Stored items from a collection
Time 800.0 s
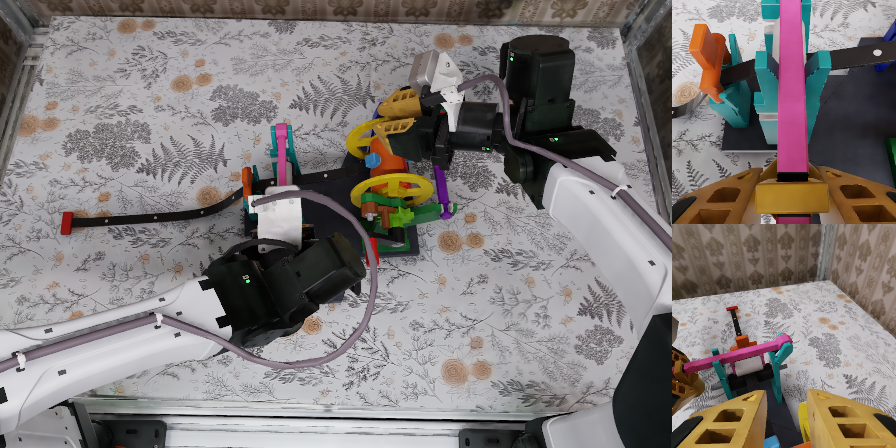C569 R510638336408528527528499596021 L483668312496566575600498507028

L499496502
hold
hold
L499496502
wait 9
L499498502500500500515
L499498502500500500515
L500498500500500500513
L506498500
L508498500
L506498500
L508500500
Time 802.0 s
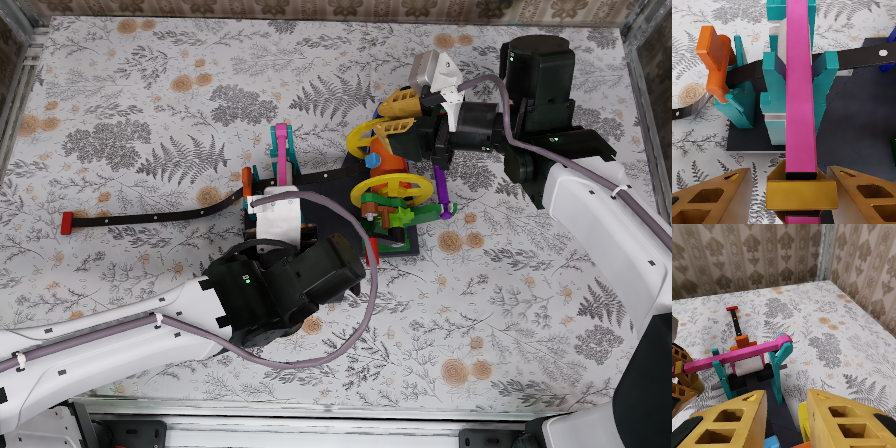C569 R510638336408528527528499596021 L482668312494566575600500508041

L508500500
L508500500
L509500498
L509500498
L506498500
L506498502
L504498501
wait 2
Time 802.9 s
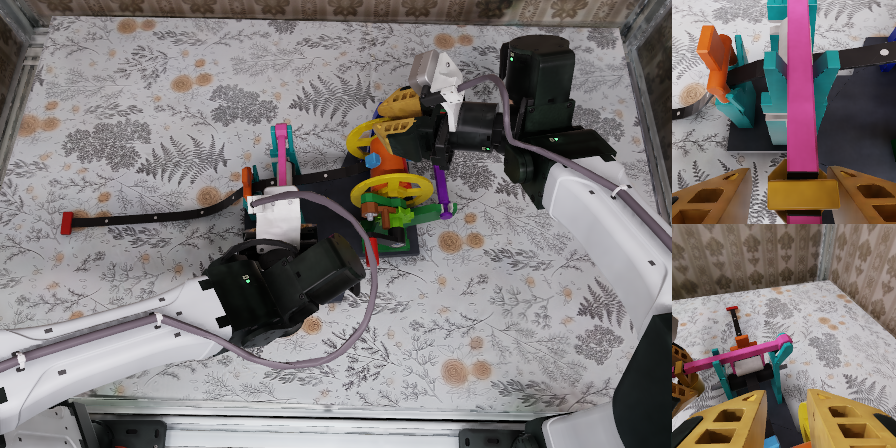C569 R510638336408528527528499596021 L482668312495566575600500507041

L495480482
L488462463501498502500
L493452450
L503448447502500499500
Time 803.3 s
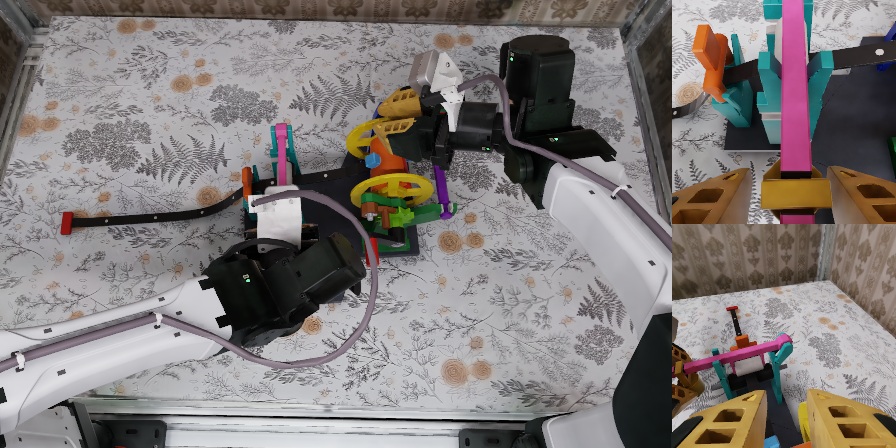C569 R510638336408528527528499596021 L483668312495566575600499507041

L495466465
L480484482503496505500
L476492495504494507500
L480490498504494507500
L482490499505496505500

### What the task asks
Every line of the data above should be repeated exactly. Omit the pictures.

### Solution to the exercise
Time 800.0 s
C569 R510638336408528527528499596021 L483668312496566575600498507028

L499496502
hold
hold
L499496502
wait 9
L499498502500500500515
L499498502500500500515
L500498500500500500513
L506498500
L508498500
L506498500
L508500500
Time 802.0 s
C569 R510638336408528527528499596021 L482668312494566575600500508041

L508500500
L508500500
L509500498
L509500498
L506498500
L506498502
L504498501
wait 2
Time 802.9 s
C569 R510638336408528527528499596021 L482668312495566575600500507041

L495480482
L488462463501498502500
L493452450
L503448447502500499500
Time 803.3 s
C569 R510638336408528527528499596021 L483668312495566575600499507041

L495466465
L480484482503496505500
L476492495504494507500
L480490498504494507500
L482490499505496505500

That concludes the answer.